No bank can increase its tier-1 capital without first getting customers to support and patronise its products and winning of customer loyalty rely on proper segmentation practices. The idea is to investigate on how marketing segmentation practices influence the financial performance of banks.

This is because effective marketing segmentation allows banks to tailor their products and services such as lending operations and deposit to meet customer needs. The stats according to tier-1 capital show that the largest bankin Colombia as of was Bancolombia.

These banks are the bestcapitalized banks in Colombia as per their return on capital. They havehigher capital than any other bank in Colombia. This results shows thatthese banks have advantage because it has a lower regulatory capitalrequirement due to their business segment.

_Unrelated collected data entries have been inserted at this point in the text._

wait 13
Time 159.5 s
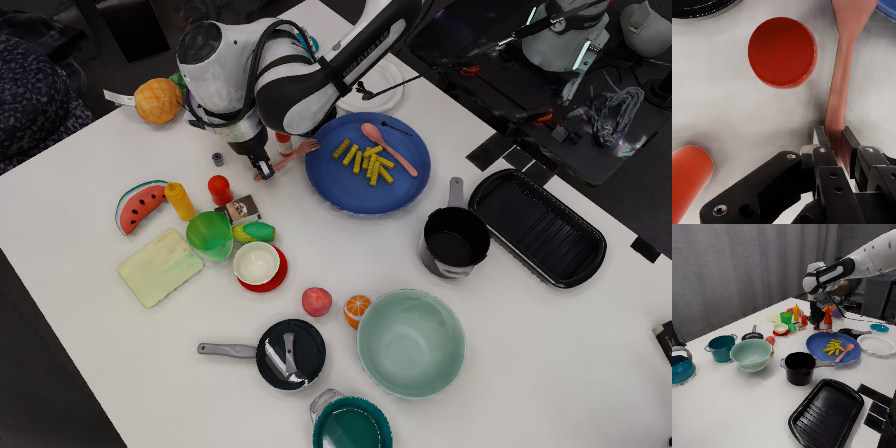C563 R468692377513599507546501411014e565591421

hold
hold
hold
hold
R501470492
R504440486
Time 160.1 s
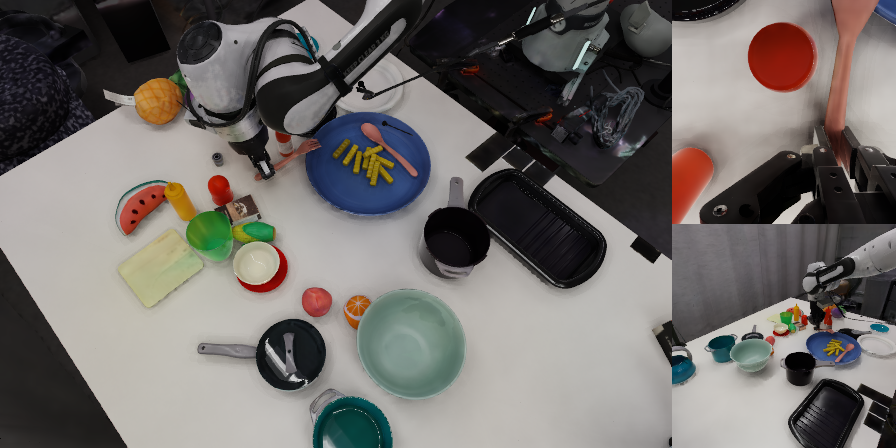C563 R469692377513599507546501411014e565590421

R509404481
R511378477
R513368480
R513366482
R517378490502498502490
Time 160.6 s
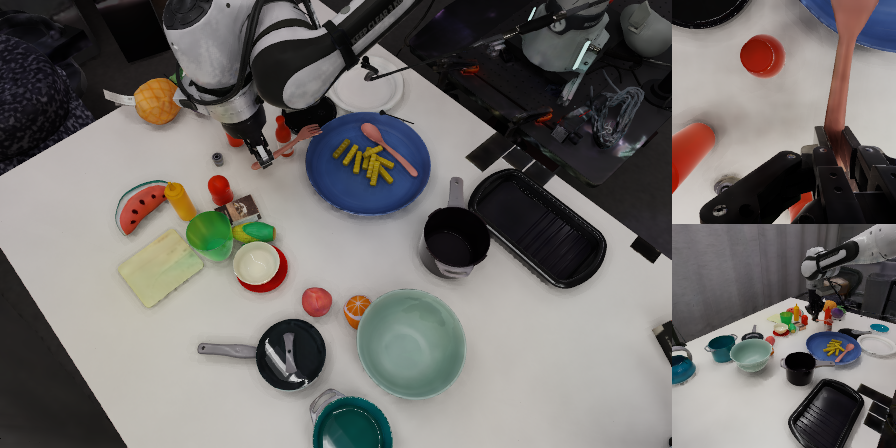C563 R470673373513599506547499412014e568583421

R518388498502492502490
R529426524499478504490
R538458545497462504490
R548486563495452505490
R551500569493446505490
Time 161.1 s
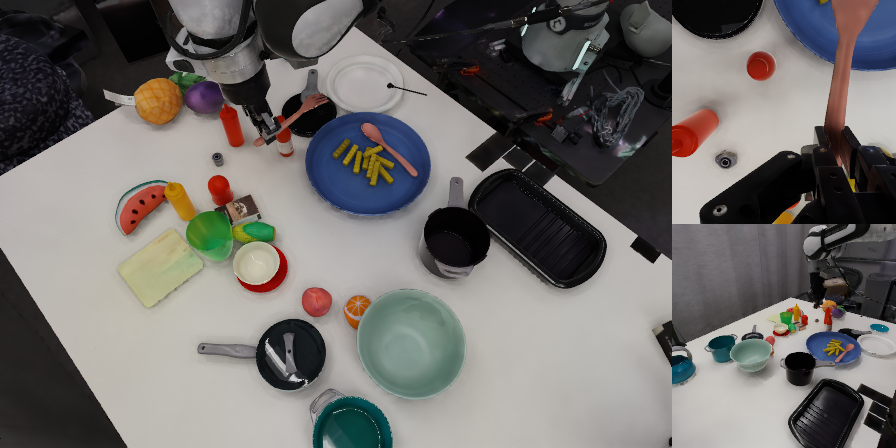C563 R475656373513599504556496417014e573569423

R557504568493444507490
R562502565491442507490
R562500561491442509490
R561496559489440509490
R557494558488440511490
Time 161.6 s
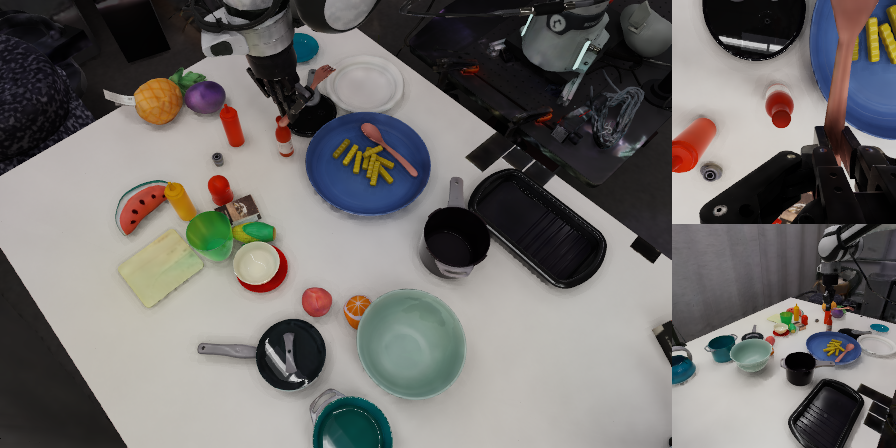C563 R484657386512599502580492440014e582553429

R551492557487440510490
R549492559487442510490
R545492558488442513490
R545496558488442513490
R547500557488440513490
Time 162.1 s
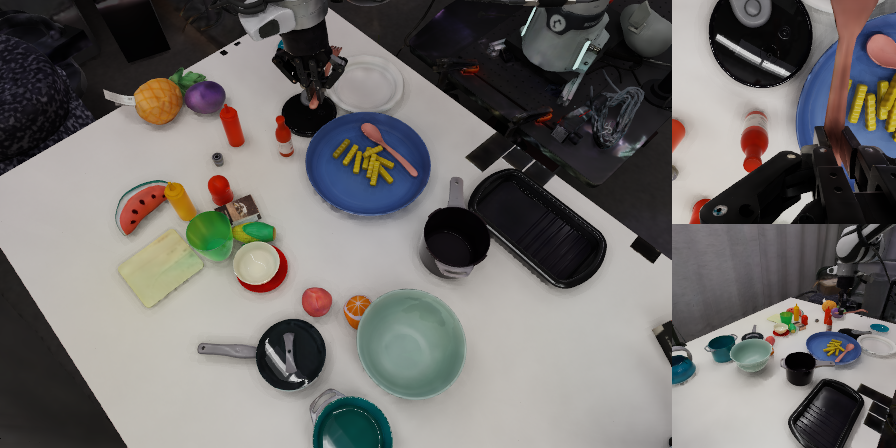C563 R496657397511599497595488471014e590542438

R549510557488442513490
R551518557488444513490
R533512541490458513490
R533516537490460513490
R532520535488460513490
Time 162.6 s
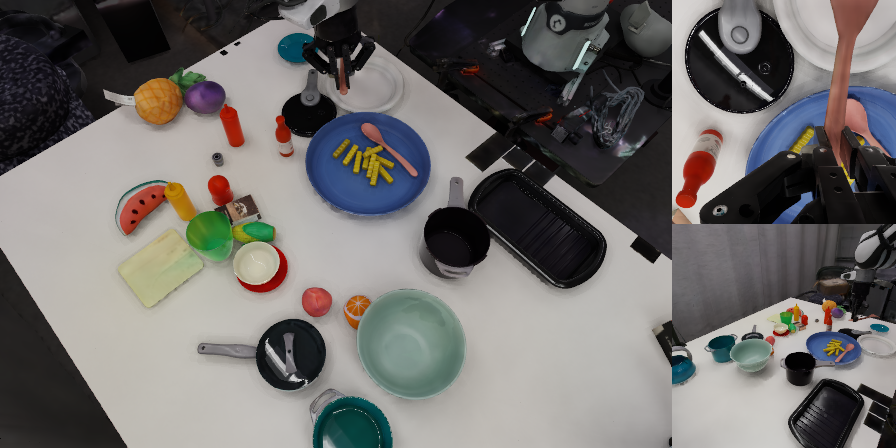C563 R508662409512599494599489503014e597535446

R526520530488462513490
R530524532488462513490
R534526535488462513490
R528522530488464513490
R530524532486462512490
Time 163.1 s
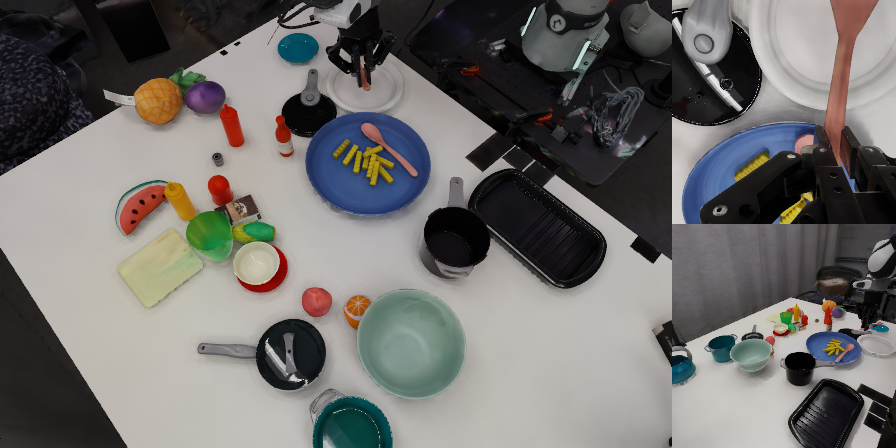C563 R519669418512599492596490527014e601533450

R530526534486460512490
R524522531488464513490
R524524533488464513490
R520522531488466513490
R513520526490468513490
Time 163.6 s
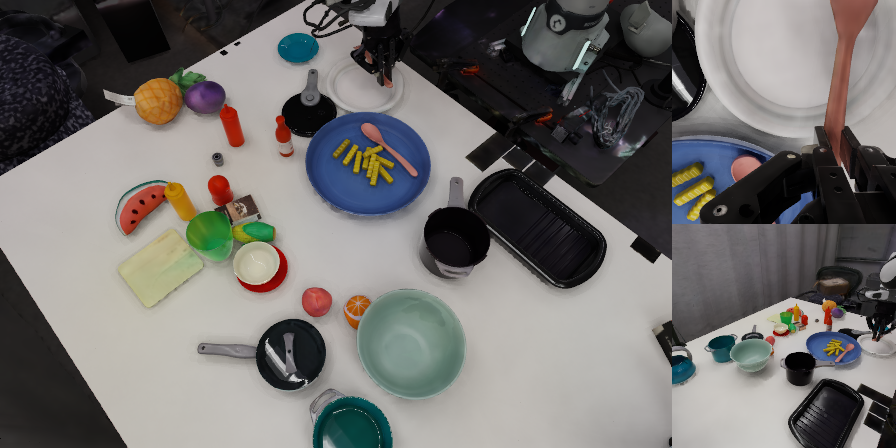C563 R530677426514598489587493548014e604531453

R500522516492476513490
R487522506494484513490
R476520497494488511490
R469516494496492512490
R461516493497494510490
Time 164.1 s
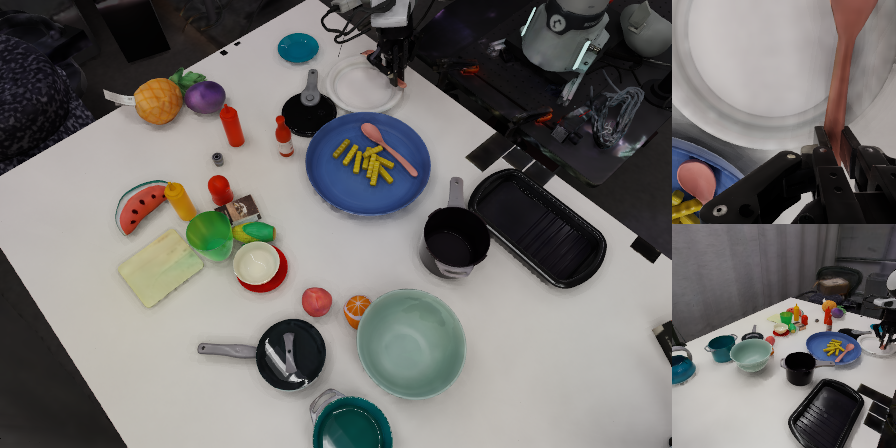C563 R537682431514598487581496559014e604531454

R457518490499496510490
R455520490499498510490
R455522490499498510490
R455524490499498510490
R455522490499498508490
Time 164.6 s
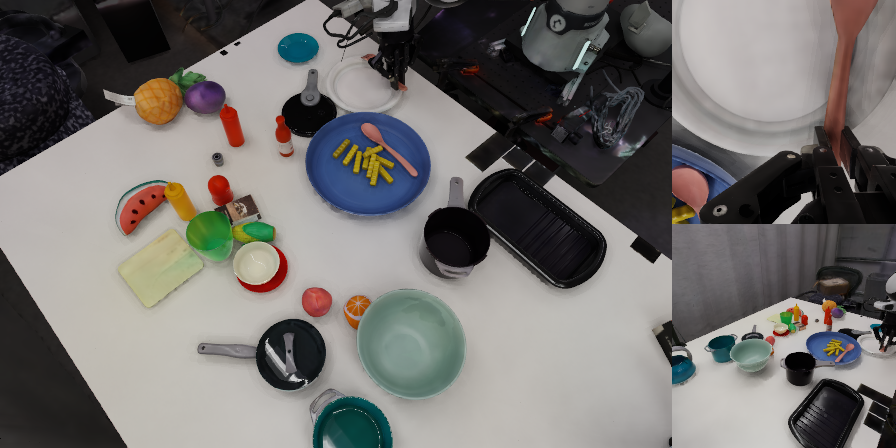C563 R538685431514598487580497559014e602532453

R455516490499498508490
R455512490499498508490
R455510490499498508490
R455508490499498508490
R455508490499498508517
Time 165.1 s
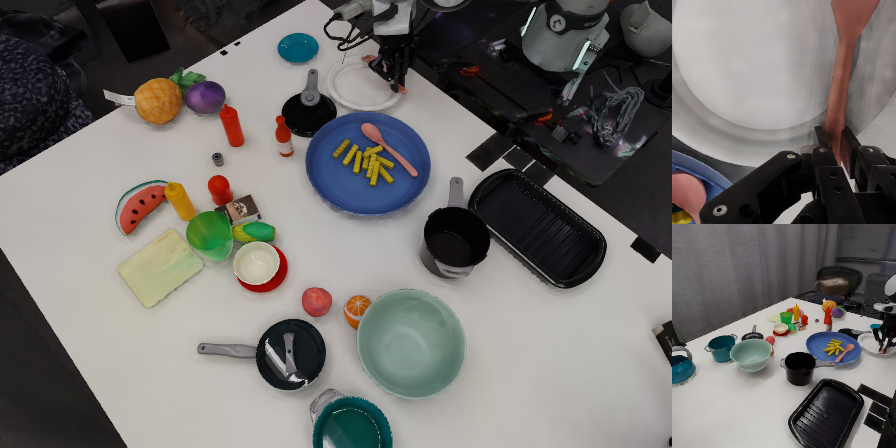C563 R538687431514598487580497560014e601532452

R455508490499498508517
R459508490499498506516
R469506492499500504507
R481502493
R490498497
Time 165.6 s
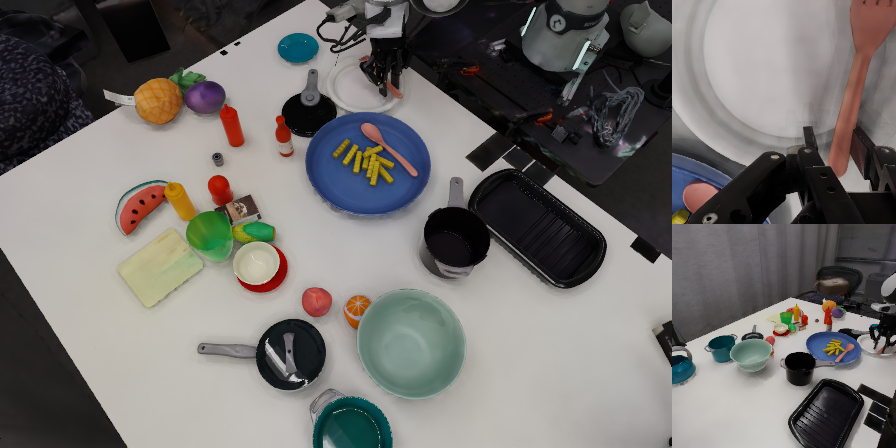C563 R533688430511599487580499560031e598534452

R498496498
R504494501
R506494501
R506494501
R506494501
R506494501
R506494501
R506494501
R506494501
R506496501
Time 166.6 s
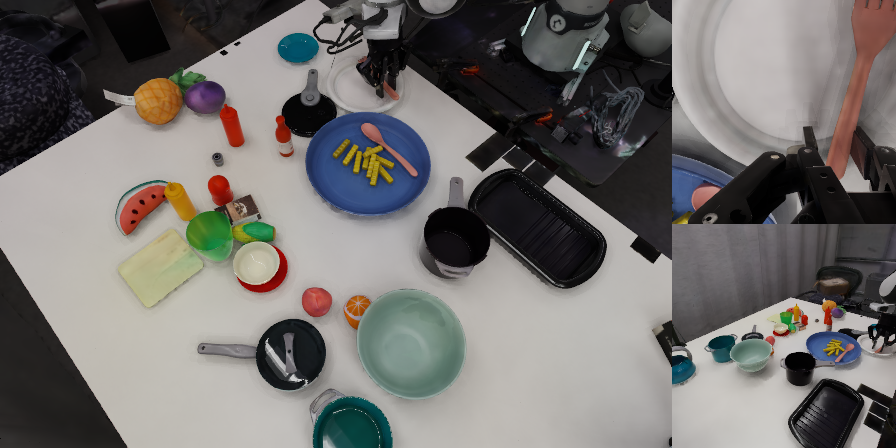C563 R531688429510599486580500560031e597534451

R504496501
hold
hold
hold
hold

This reveals that thesebanks have been strong in their consumer banking segment, credit cardsegment and commercial banking segment. These banks based on theirtier-1 capital have advanced on the five elements of winning customerloyalty and have begun to translate such loyalty to better their teir-1 capital and economic. Also the researcher used Herfindal Hirschman Index to calculatethe market share of these banks in The idea was to find out ifthese banks have greatly benefited from the use of market segmentationpractices in terms of market share.

It could be seen from the table that allthe five 5 banks scored an index greater than half of the market sharein Colombia. This simply shows that these five 5 commercial bankshave total dominance in the banking and financial sector in Colombia, thanks to their effective and efficient segmentation patterns. When we also look market shares in total deposit as of , it could be seen that five 5 banks in Colombia have excellent results in their segmentation patterns and practices.

The results show that the marketplace of the banking and financial sector in Colombia is highly concentrated and the banks are characterised by its size, its oligopolistic and segmented structures Table 3. Total unconsolidated deposit and market share among sampled banks in Colombia. The result from the test showed a significantrelationship that exists between the market share of the selected banksand their total overall expenses. Cada carta de juego en el juego reduce sus posibilidades de ganar.